障害者の平等な機会、処遇、サービスへのアクセスを求めて行った30年に及ぶ権利の擁護と標準設定の努力に続き、総会は2006年、「障害者の権利に関する条約(Convention on the Rights of Persons with Disabilities)」とその「選択議定書(Optional Protocol)」を採択した。条約は、2008年に発効し、障害を持つすべての人々に適用されるあらゆるカテゴリーの人権や基本的自由を成文化している。条約は以下の原則に基づいている。固有の尊厳と個人の自立を尊重すること、差別されないこと、社会に完全かつ効果的に参加し、同時に社会に受け入れられること、人間の多様性の一部として障害者の差異を尊重し、かつ障害者を受け入れること、機会の均等、施設およびサービスの利用を可能にすること、男女の平等、障害のある児童の発達しつつある能力を尊重し、またそのアイデンティティを保持する権利を尊重すること、である。条約はとくに、権利が侵害されてきた領域、保護が強化されなければならない領域、そうした人が権利を行使できるようにするために適応が必要な領域に焦点を当てている。条約は、担当部局や独立監視機構などを通して条約の実施を監視するよう加入国に要請している。

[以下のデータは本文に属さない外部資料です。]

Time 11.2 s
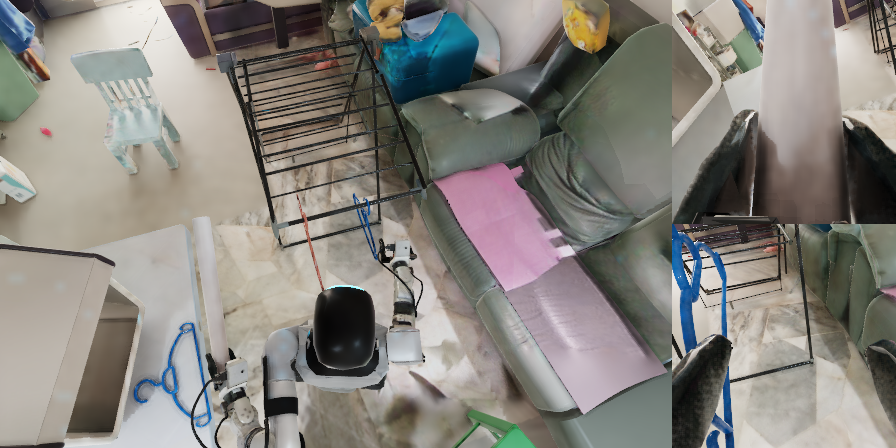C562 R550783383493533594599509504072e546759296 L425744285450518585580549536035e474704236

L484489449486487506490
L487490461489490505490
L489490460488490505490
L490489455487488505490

「障害者の権利委員会(Committee on the Rights of Persons with Disabilities)」は、18人の専門家で構成され、条約の実施を監視する。条約の「選択議定書」の下に、締約国は、締約国による条約違反の犠牲者であると主張する個人からの苦情を審議する委員会の権限を認めている。障害者の視点や権利、ニーズを主流化するという標準フレームワークや国際のコミットメントは、2015年の「2030アジェンダ」と2013年に開催された総会の障害と開発に関するハイレベル会議の成果によってさらに強化された。国連システムの中にあっては、DESAが障害者に関するフォーカルポイント(www.un.org/disabilities)となり、また条約の締約国会議の事務局を務める。